The expression above folds from the right (the rightmost value is used first for a call on insert), so we could rewrite this using List.foldr. In calling List.foldr we have to pass the function we are using to "fold" this into a single value (insert) and the value to use for the first folding operation (Empty). So we could have defined insertAll as follows:

        fun insertAll(lst) = List.foldr insert Empty lst;

or if you prefer to partially instantiate the function (which is the more elegant way to do it):

        val insertAll2 = List.foldr insert Empty;

This is a case where it doesn't particularly matter whether we fold from the left or the right, so we could replace List.foldr with List.foldl and the function would still work. In that case we'd be computing a value like this for the list [12, 38, 97]:

        insert(97, insert(38, insert(12, Empty)))

You can think of this as "apply the folding function from left to right, starting with the leftmost (first) value in the list."

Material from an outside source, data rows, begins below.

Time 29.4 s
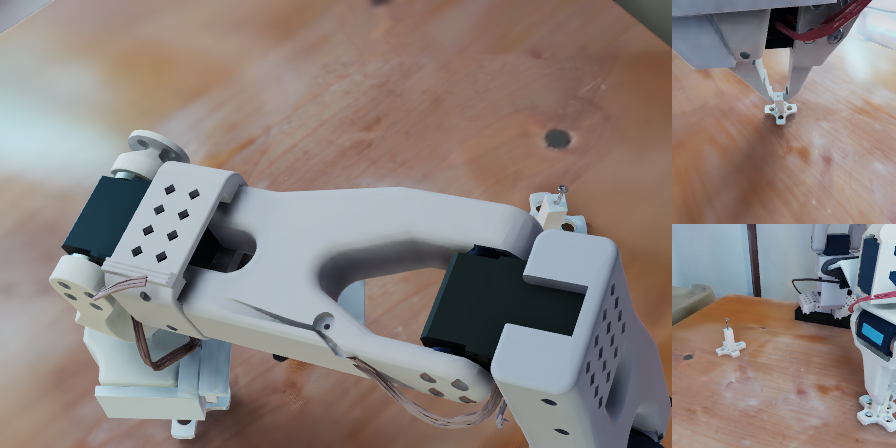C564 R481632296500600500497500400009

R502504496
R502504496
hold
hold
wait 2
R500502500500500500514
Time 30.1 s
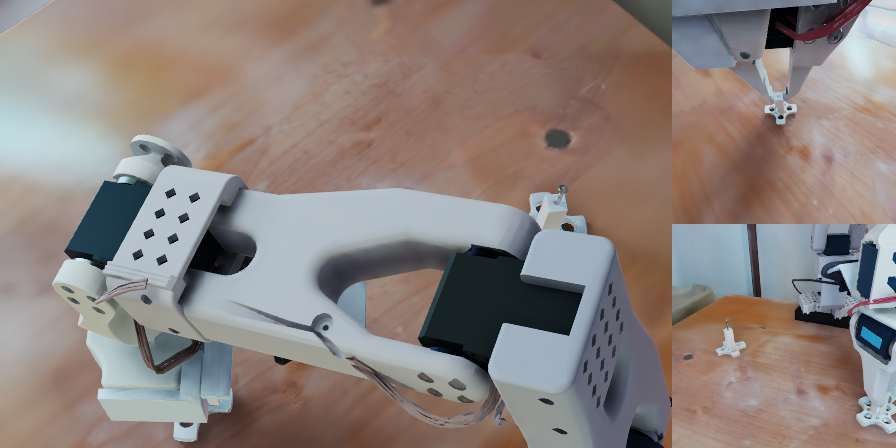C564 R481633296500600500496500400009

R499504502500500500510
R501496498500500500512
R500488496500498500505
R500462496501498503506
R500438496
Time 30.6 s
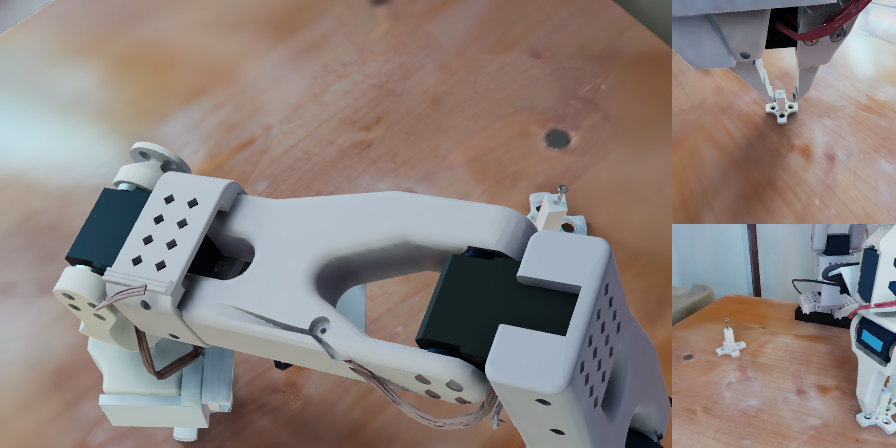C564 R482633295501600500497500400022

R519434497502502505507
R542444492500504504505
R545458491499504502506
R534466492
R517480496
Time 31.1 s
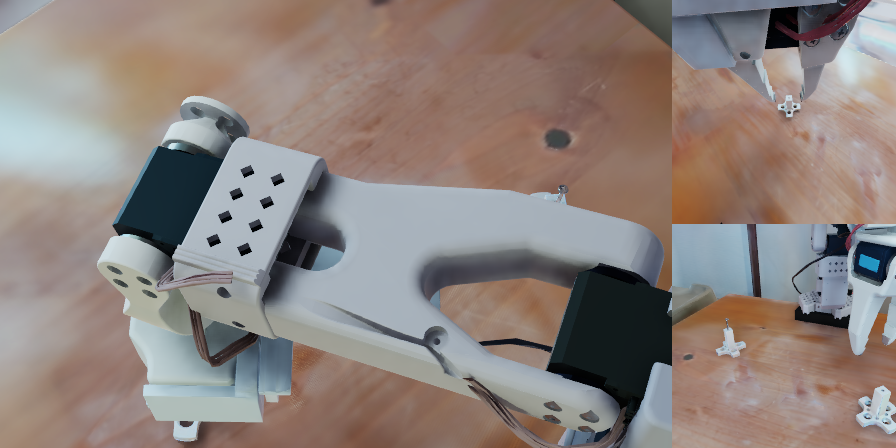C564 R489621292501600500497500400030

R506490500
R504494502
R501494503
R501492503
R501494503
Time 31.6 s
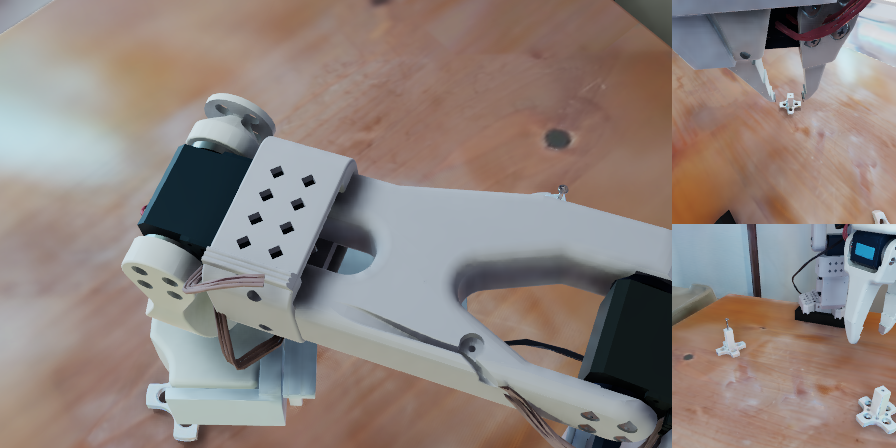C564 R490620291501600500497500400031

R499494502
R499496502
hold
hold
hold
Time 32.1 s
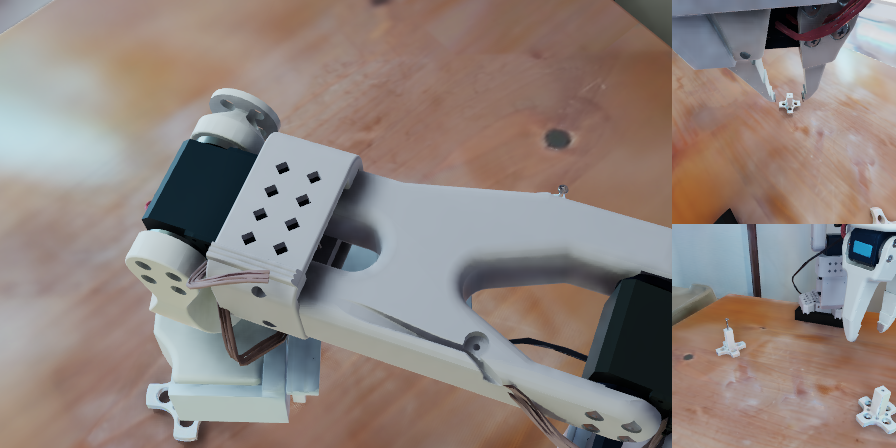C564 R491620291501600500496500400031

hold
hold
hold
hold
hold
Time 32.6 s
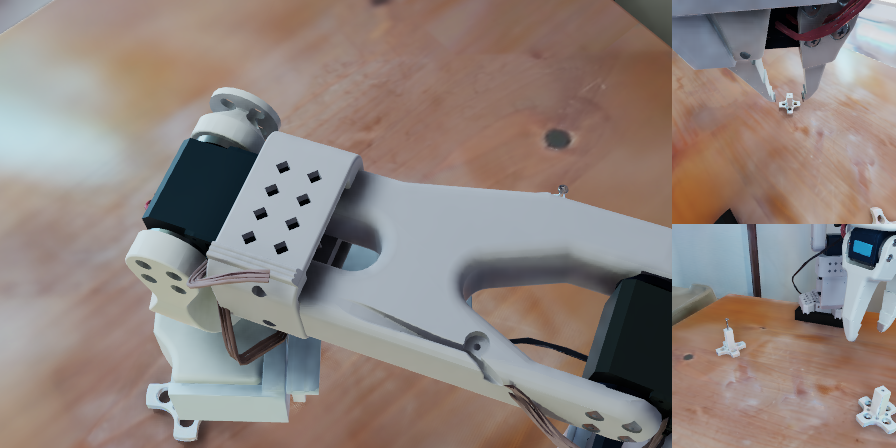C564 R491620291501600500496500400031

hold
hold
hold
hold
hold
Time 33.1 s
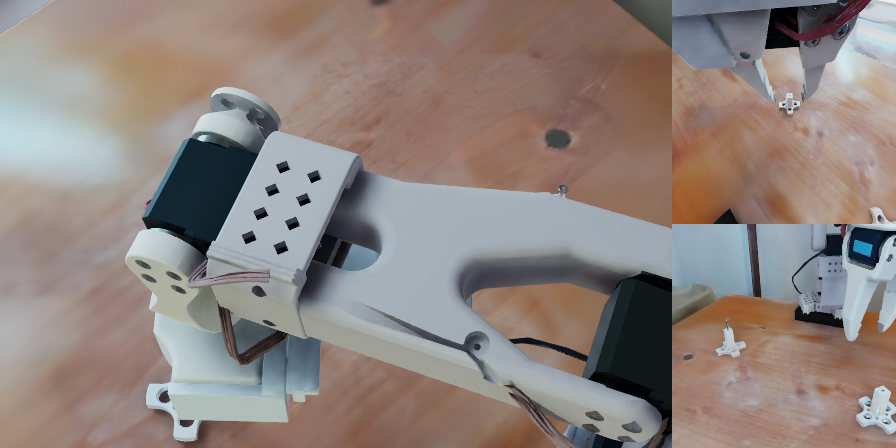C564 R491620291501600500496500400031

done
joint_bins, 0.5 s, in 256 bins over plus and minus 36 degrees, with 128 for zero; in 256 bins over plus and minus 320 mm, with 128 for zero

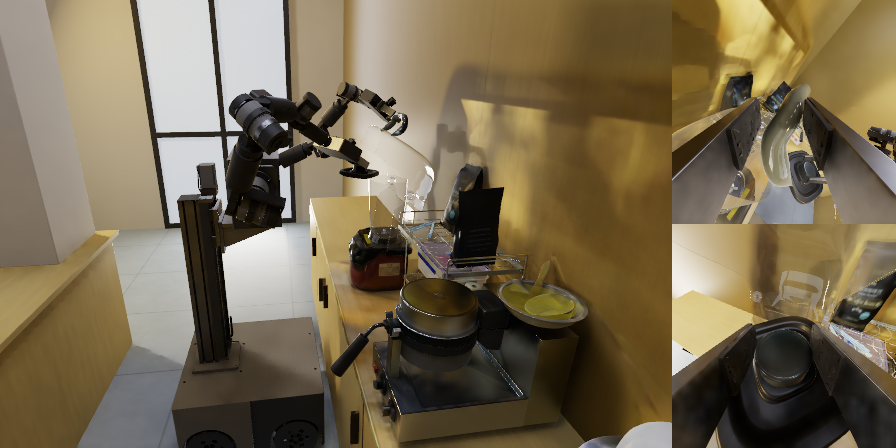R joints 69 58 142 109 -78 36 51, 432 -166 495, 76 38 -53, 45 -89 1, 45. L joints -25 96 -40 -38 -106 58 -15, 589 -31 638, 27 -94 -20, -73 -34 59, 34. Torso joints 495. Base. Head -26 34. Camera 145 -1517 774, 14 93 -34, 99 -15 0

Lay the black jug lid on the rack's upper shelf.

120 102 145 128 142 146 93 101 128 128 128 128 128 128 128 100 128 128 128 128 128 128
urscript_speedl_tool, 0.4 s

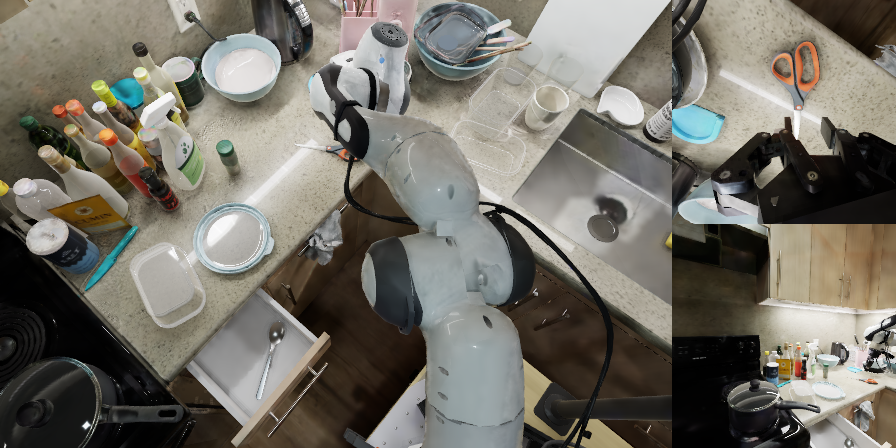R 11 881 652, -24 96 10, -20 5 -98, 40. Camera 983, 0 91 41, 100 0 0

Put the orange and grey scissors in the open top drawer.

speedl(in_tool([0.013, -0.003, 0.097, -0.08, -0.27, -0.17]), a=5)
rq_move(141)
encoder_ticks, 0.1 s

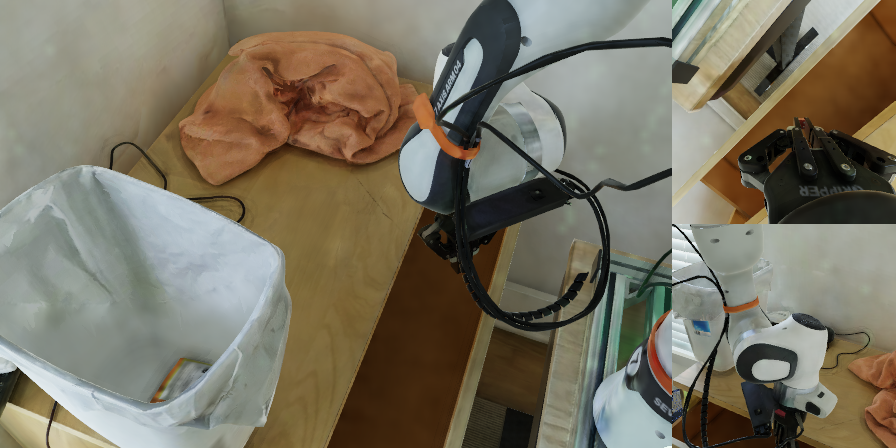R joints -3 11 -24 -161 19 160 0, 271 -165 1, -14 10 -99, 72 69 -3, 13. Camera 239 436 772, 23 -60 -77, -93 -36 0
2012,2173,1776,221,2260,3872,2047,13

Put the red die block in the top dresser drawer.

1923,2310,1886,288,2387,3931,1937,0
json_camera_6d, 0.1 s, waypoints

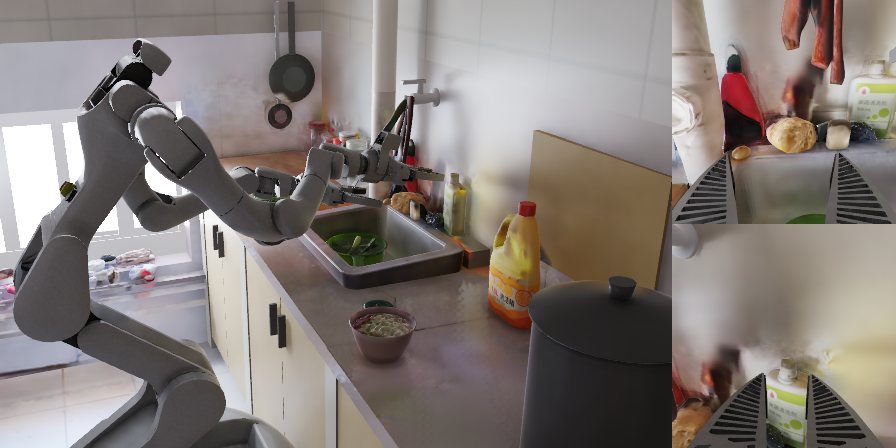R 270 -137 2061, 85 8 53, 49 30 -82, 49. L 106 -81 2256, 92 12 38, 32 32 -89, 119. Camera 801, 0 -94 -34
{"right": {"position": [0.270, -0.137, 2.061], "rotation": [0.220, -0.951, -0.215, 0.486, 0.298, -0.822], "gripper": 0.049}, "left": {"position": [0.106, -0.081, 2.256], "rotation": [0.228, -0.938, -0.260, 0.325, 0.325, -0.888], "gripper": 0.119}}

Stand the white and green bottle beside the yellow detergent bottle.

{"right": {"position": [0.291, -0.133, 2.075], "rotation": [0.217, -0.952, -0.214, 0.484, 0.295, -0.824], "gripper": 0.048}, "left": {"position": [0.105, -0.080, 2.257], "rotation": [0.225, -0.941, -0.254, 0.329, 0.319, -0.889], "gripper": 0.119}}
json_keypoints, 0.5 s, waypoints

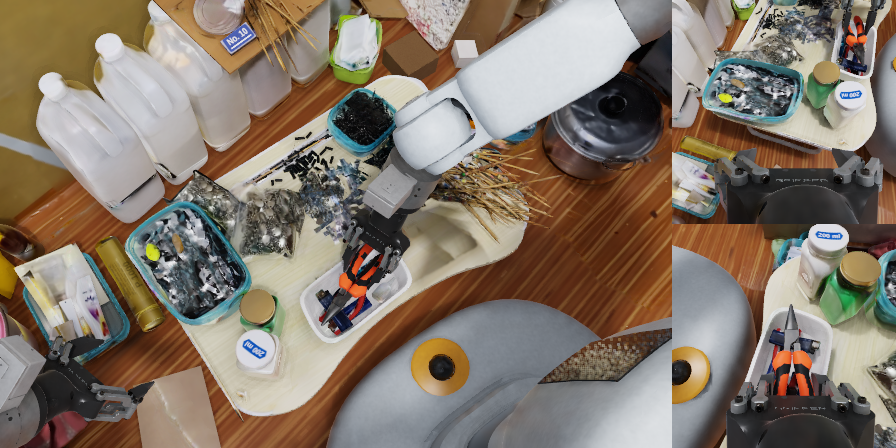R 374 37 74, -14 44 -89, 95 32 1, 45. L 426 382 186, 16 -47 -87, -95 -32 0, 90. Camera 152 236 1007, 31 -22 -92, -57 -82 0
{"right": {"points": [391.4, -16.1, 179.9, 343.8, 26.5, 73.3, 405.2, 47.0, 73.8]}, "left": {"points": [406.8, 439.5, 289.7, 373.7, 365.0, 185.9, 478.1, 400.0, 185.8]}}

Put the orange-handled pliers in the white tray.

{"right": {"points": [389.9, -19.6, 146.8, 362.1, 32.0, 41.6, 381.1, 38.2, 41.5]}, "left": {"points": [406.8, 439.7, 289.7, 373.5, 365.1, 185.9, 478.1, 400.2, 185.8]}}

Then I asked people how we'd write a method called contains that takes a value n and a tree and that returns true if the value is in the tree and false otherwise. Someone quickly pointed out the base case for the empty tree that it doesn't contain anything:

        fun contains(n, Empty) = false

Remember that you typically want a different case for each of your different type constructors. The case above handles the empty tree, so we'll also need a case for a nonempty tree:

        fun contains(n, Empty) = false
        |   contains(n, Node(root, left, right)) =
                ...

Someone said that if the root data is equal to n, then the answer is true:

        fun contains(n, Empty) = false
        |   contains(n, Node(root, left, right)) =
                if n = root then true
                ...

If not, someone said we could see if it is in either subtree:

        fun contains(n, Empty) = false
        |   contains(n, Node(root, left, right)) =
                if n = root then true
                else contains(n, left) orelse contains(n, right);

This code works, but it's not very efficient. It would potentially search the entire tree. Remember that we are working with a binary search tree. So the better thing to do is to check either the left subtree or the right subtree, but not both:

        fun contains(n, Empty) = false
        |   contains(n, Node(root, left, right)) =
                if n = root then true
                else if n < root then contains(n, left)
                else contains(n, right);

This version turns out to be quite efficient, which I demonstrated in the ML interpreter by typing:

        val t = insertAll(randList(1000000));
        filter(fn x => contains(x, t), 1--100000);

The request for 100 thousand calls on contains executed almost without pause.

Stuart Reges

Last modified: Fri Jan 26 07:52:23 PST 2007